Saturday, July 2, 2011

Goi Ga Bap Cai – Shredded chicken with cabbage Slaw

Serving: 4-6 Servings


1 1/2 Cup chicken breast (boiled and shredded)
1 Medium carrot (julienne)
3 Cups of cabbage (thinly sliced)
2 Celery stalks (thinly sliced on a diagonal)
½ Cup red onion (thinly sliced)
½ Cup rau ram-Vietnamese coriander (roughly chopped) or substitute with mint
¼ Cup vinegar
¼ Cup warm water
3 Tbsp sugar

Nuoc mam dressing
3 Tbsp Vietnamese fish sauce
3 Tbsp Warm water
3 Tbsp Vinegar
3 Tbsp Sugar


1 - In a bowl combine vinegar, warm water, fish sauce and sugar.

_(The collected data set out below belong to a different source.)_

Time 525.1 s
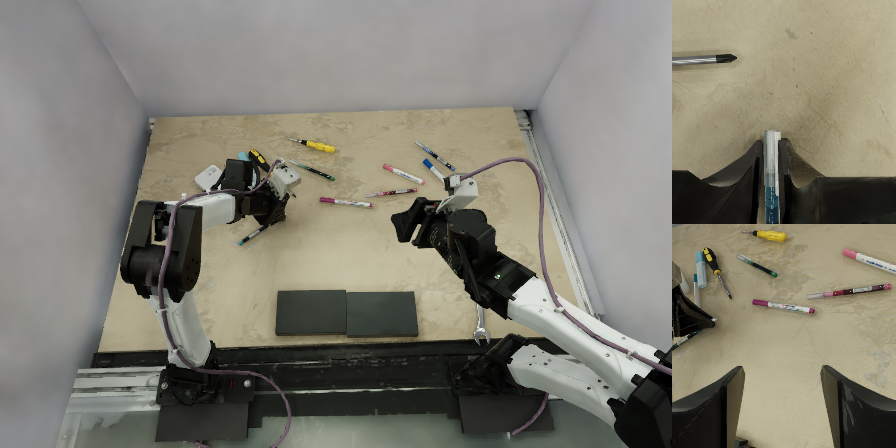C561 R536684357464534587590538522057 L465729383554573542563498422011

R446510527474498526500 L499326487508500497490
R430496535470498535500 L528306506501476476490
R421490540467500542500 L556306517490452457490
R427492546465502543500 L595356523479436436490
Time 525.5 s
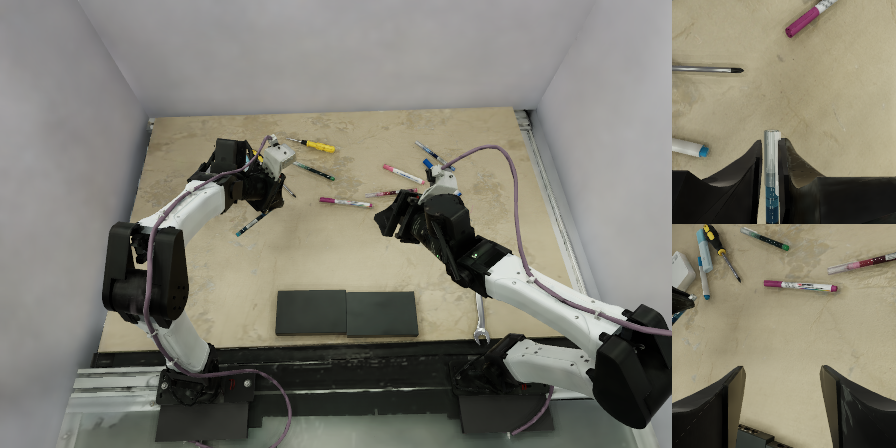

Stir mixture until sugar dissolved, and set aside.
2 - In a large salad bowl combine carrot, cabbage, celery, and red onion together, then add the vinegar mixture and toss everything until all the ingredients combined.
3 - Let salad sit for 30 minutes, then drain all excess liquid.
4 - Add shredded chicken, and rau ram. Give everything a thorough toss.
5 - Nuoc mam dressing- In a bowl combine fish sauce, warm water, vinegar, sugar and stir until sugar dissolve.
6 - Add Nuoc mam dressing to salad before serving.